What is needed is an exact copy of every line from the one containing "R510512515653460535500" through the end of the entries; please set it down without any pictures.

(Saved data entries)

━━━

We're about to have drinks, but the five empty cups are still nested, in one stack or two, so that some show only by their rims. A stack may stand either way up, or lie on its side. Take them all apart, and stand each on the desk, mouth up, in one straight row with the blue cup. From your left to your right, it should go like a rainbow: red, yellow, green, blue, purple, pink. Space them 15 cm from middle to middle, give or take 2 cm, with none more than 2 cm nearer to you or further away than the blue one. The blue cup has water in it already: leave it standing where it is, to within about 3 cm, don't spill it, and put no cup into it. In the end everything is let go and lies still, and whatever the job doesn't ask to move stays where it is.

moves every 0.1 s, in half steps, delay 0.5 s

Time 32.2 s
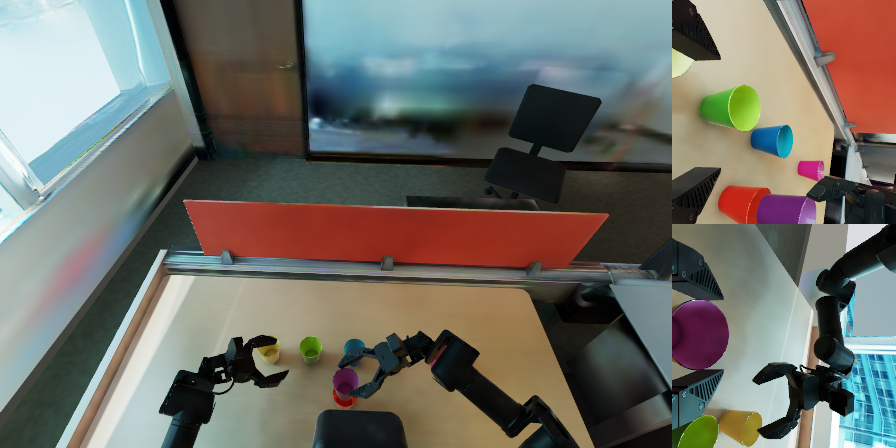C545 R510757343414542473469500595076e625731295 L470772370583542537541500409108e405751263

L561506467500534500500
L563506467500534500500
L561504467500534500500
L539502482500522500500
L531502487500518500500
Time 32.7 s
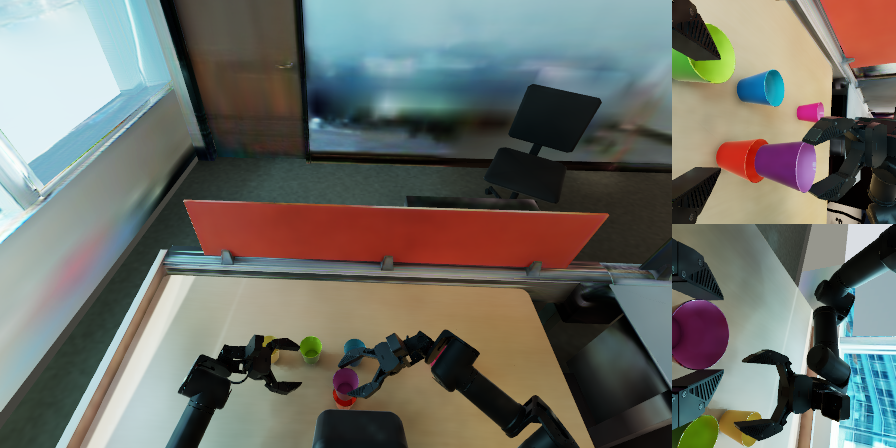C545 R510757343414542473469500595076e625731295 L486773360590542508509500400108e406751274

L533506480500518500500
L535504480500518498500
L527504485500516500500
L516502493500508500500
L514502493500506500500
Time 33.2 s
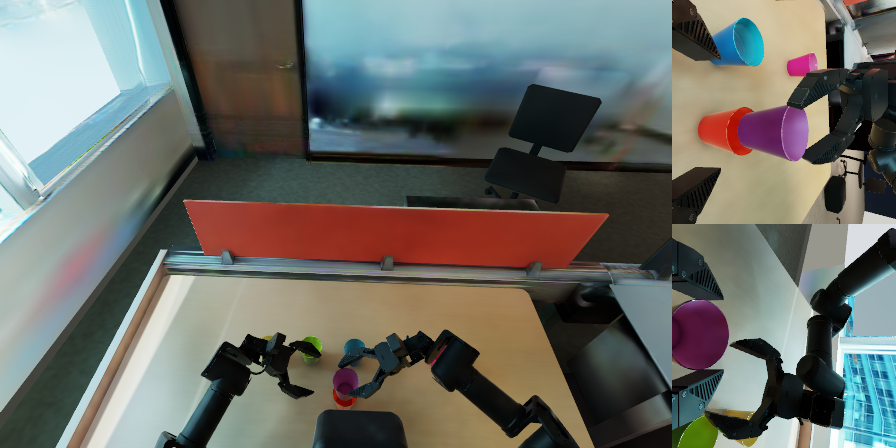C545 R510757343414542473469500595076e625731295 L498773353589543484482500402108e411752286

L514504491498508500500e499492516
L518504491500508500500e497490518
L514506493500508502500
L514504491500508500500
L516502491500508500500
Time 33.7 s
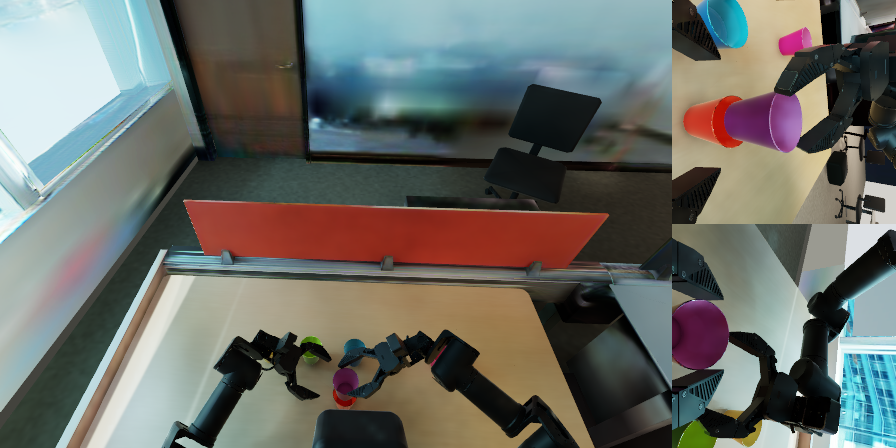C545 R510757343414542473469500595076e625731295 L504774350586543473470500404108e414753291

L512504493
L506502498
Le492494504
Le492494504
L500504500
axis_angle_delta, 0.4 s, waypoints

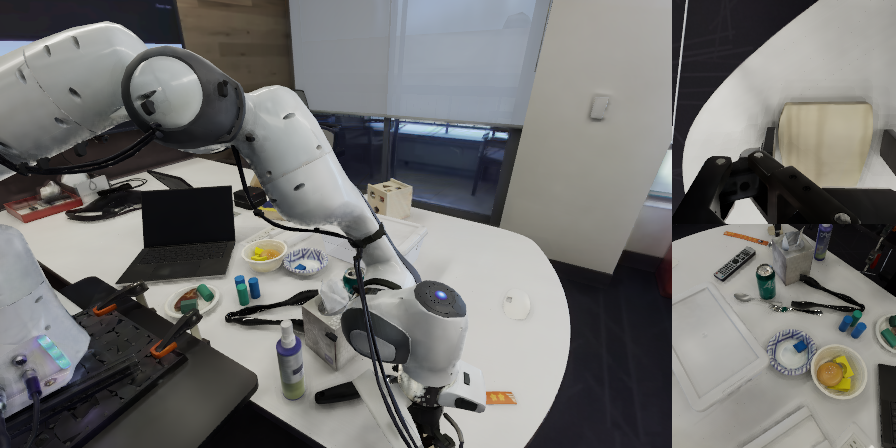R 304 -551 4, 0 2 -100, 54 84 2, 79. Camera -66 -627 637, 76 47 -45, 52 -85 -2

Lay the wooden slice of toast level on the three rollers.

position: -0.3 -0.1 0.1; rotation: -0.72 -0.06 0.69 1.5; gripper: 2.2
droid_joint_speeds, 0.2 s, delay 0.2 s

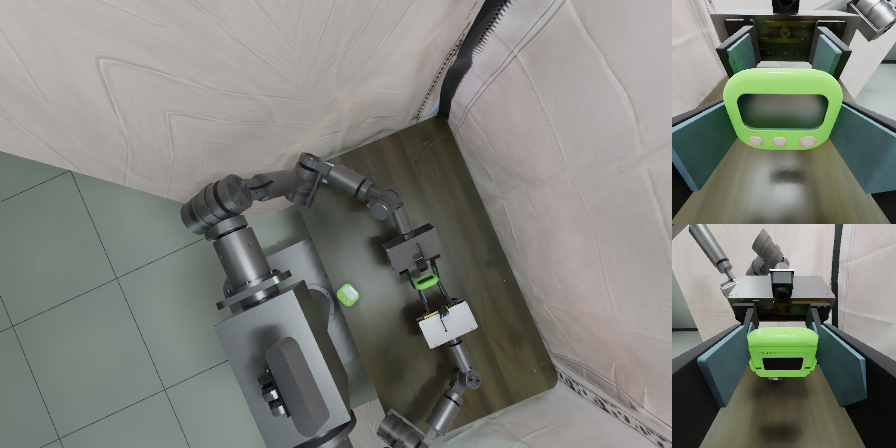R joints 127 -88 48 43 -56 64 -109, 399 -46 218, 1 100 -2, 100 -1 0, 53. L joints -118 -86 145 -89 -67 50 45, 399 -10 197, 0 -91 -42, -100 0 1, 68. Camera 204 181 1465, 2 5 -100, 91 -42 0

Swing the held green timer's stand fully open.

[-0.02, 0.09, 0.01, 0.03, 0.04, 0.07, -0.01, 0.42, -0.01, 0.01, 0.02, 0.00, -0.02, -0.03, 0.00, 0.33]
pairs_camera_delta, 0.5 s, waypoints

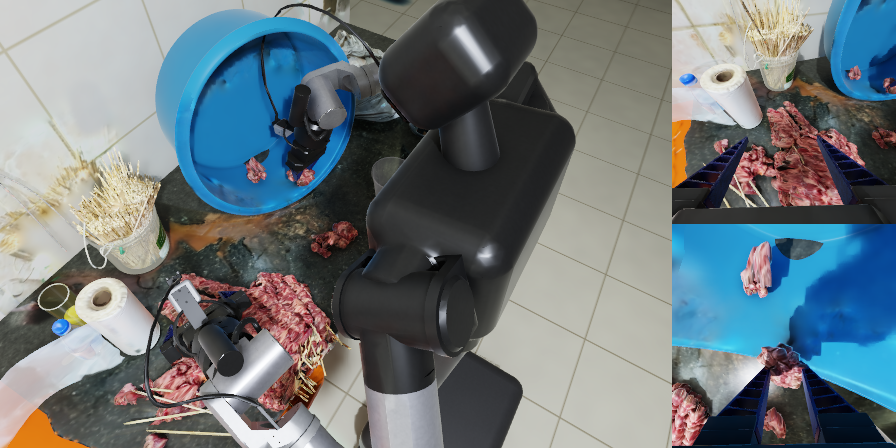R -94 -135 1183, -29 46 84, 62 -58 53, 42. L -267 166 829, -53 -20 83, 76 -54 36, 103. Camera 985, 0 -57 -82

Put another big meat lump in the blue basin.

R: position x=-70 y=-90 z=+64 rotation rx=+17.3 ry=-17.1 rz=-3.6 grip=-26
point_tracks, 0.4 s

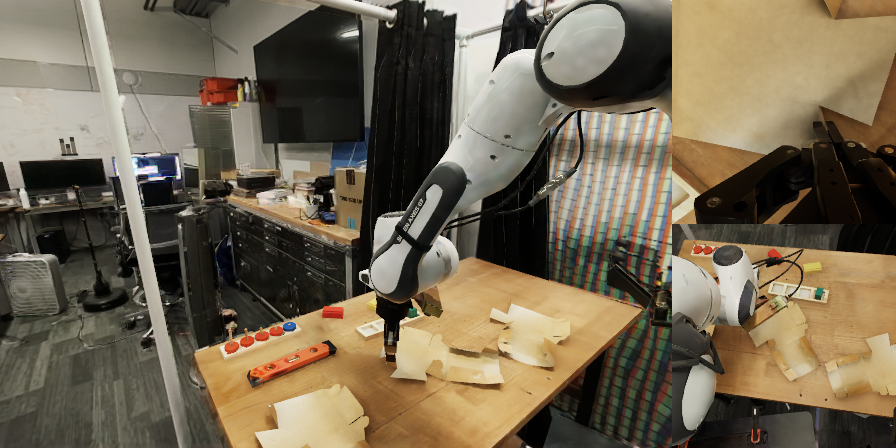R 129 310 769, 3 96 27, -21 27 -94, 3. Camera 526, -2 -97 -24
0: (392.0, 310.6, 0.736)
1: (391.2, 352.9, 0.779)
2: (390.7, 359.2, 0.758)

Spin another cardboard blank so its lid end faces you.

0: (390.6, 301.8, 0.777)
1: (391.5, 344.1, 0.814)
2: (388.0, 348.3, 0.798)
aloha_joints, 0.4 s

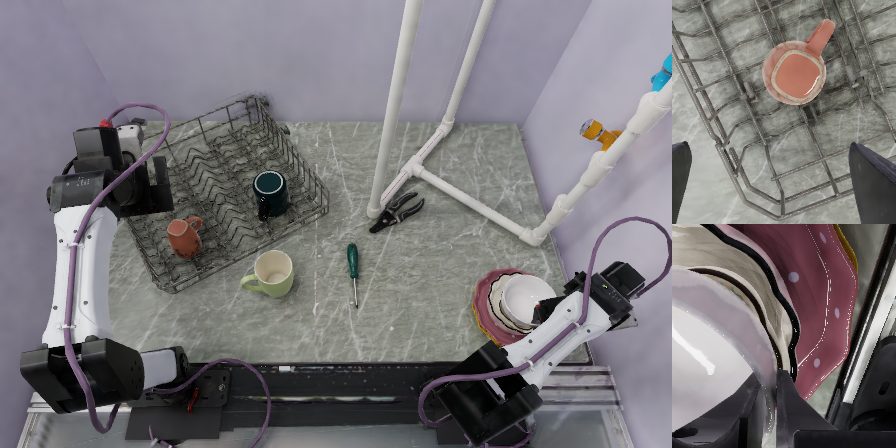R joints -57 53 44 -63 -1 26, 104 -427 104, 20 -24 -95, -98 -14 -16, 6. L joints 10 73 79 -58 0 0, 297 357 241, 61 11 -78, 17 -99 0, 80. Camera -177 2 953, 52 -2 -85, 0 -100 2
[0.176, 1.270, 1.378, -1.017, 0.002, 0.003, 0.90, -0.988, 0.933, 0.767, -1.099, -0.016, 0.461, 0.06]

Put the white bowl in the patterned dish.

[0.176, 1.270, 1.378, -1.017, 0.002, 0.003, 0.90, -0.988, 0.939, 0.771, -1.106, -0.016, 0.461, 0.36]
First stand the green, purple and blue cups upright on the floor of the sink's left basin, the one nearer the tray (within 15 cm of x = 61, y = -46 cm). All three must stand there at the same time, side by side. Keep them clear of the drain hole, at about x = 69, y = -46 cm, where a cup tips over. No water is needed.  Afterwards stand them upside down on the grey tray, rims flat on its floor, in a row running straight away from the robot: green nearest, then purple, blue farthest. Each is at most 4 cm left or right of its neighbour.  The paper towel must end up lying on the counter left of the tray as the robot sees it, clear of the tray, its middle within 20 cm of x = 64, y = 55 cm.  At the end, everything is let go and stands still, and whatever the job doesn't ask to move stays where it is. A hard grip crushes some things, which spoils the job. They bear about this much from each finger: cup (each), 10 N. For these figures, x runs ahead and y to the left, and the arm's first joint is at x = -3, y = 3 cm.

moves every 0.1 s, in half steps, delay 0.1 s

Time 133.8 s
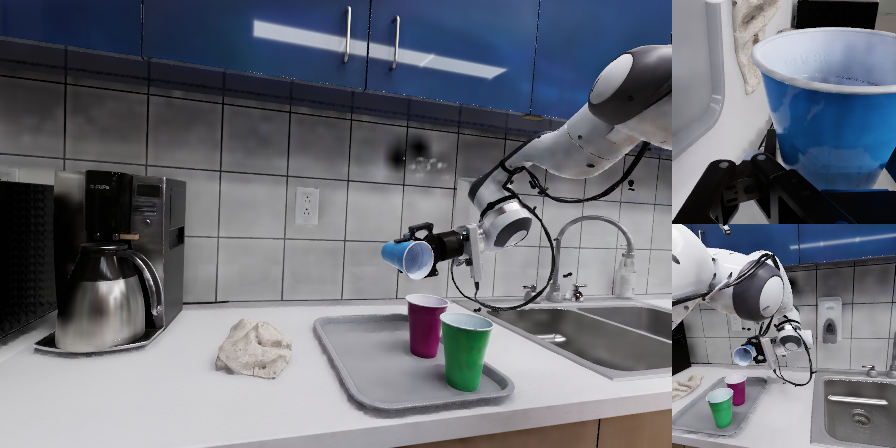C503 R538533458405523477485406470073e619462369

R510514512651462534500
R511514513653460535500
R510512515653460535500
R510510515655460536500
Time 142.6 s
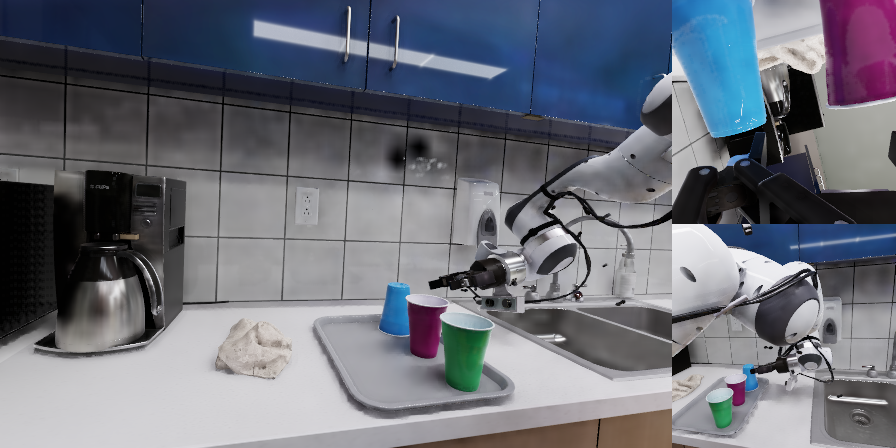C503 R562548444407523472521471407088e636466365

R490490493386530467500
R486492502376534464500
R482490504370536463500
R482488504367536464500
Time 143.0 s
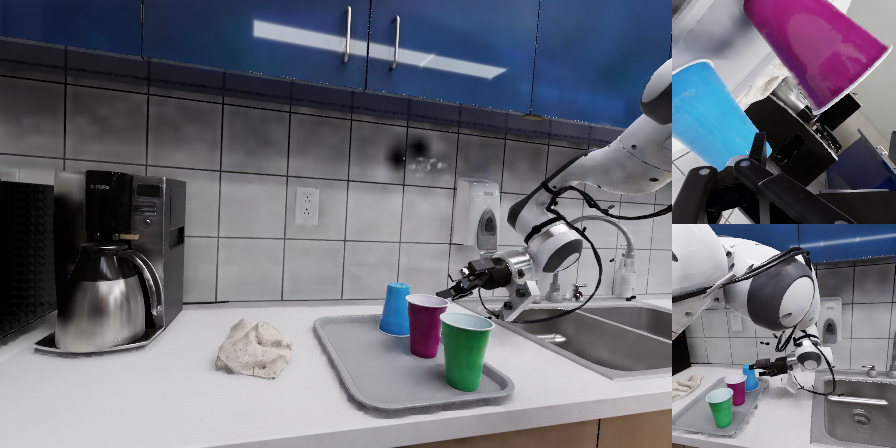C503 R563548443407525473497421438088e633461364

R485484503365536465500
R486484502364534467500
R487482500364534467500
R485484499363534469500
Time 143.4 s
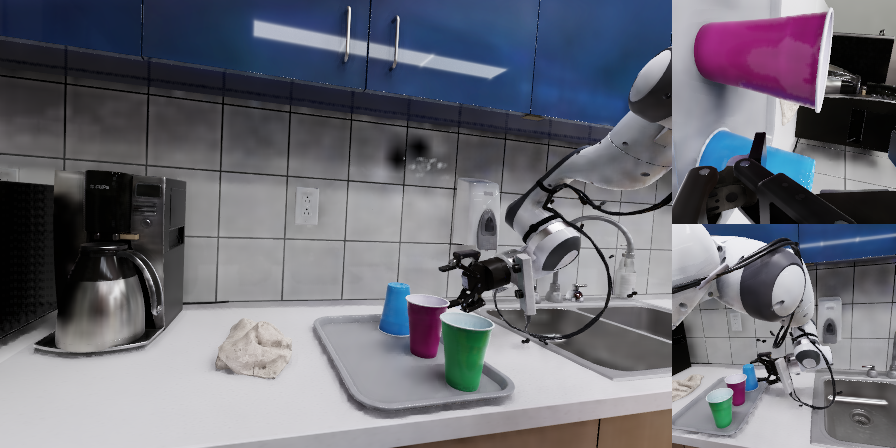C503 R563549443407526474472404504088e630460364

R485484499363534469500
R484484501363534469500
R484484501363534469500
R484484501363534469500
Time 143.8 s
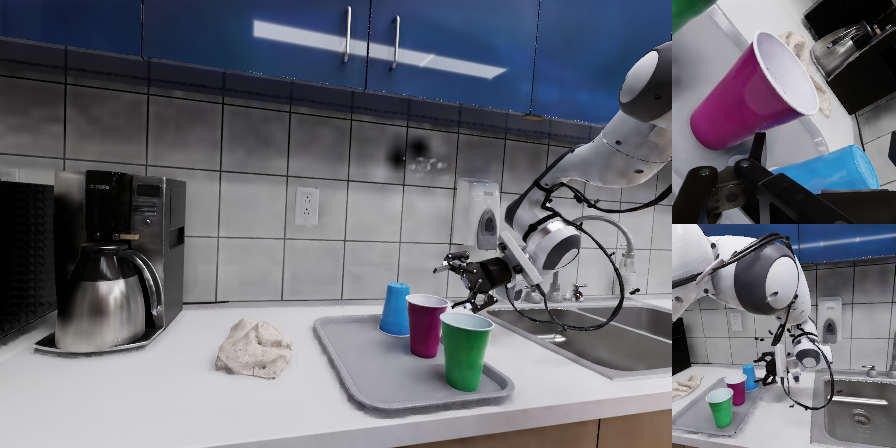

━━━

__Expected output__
R510512515653460535500
R510510515655460536500
Time 142.6 s
C503 R562548444407523472521471407088e636466365

R490490493386530467500
R486492502376534464500
R482490504370536463500
R482488504367536464500
Time 143.0 s
C503 R563548443407525473497421438088e633461364

R485484503365536465500
R486484502364534467500
R487482500364534467500
R485484499363534469500
Time 143.4 s
C503 R563549443407526474472404504088e630460364

R485484499363534469500
R484484501363534469500
R484484501363534469500
R484484501363534469500
Time 143.8 s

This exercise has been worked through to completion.